Po wyjściu skierowała się prosto do biurka Amy.
- Mogłabyś mi sprawdzić do kogo należy The Nines Hotel? - poprosiła podwładną. - Podejrzewam, że jest jakiegoś Freelancera, ale wolałabym mieć pewność.
- Jeffrey King. Capitolczyk - odpowiedziała po chwili zastanowienia.
- Tak z pamięci? Niezła jesteś - pochwaliła ją Inspektor, która była tylko odrobinę zaskoczona że Yamada mieszkał w hotelu nie freelancerami. Z drugiej strony najlepsze hotele należały do korporacyjnych.
- Każda z dzielnic ma charakterystyczne dla siebie główne hotele. Z każdym mieliśmy już coś do czynienia. Ten, że należy do Capitolu jakoś mi utkwił - wyjaśniła Lewis, ale Corday miała wrażenie, że wiele podobnych informacji też potrafiłaby udzielić “z biegu”, jak to nieraz już pokazała.
- A przy okazji czego ci on zapadł w pamięć? - zaciekawiła się Corday.
- Nie jestem pewna. Chyba ktoś znany tam zmarł kilka miesięcy temu. Coś jak ten Evans. Ale to może to był inny hotel - zmarszczyła brwi. - W każdym razie na pewno King to szef The Nines Hotel..
- Hymm... Będę to miała na uwadze - mrugnęła do podwładnej i ruszyła do wyjścia.

***


Parking przed The Nines Hotel był zapełniony, ale na szczęście dla Iryi miejsce dla auta z wyższej półki zawsze można było liczyć w każdym ekskluzywnym przybytku.

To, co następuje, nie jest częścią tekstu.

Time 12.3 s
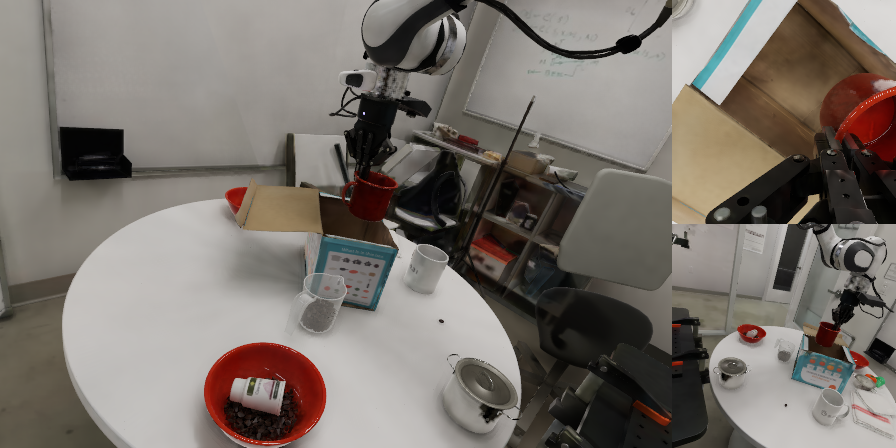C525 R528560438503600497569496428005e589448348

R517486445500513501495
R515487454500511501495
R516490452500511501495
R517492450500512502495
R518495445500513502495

Inspektor wysiadła z pojazdu i ruszyła ku głównemu wejściu do budynku. Wewnątrz skierowała się prosto do recepcji.
- Inspektor Corday, policja Capitolu - wylegitymowała się kobiecie za kontuarem, gdy ta tylko podeszła blondynki i nie zdążyła zadać standardowego pytania "w czym mogę pomóc". - Jesteśmy w trakcie zamykania sprawy śmierci pana Yamady - dodała Irya. - Potrzebuję obejrzeć jego apartament.
- Oczywiście - odparła kobieta i nachyliła się do identyfikatora. - Nie wygląda pani jak tamci.
- Tak wiem, ubierają się bez gustu, nic na to nie mogę poradzić - rozłożyła ręce bezradnie.
Na te słowa skinęła głową i podeszła do ściany za swoimi plecami i wróciła kładąc klucz z drewnianym brelokiem zaopatrzonym w numerek.
Irya wzięła go do ręki, przelotnie spoglądając na numer i już bez słowa udała się do windy.

Penthouse jak można było się domyślić był na najwyższym piętrze.
Zaraz po wyjściu z windy jej oczom ukazał się korytarz.


Szybko przeszła po pomieszczeniach aby rozeznać się po ich układzie i wróciła na korytarz. Stamtąd zaplanowała sobie przeszukanie mieszkania. Poprawiła związane z tyłu głowy włosy i założyła rękawiczki. Na pierwszy ogień poszedł pokój, który najbardziej ją ciekawił. Sypialnia.


Po przekroczeniu drzwi zaczęła metodycznie, kawałek po kawałku przyglądać się wszystkiemu od wejścia do końca pokoju. Przeglądała szafki, nasłuchiwała skrzypienia podłogi, zwiastującego możliwe ukryte schowki.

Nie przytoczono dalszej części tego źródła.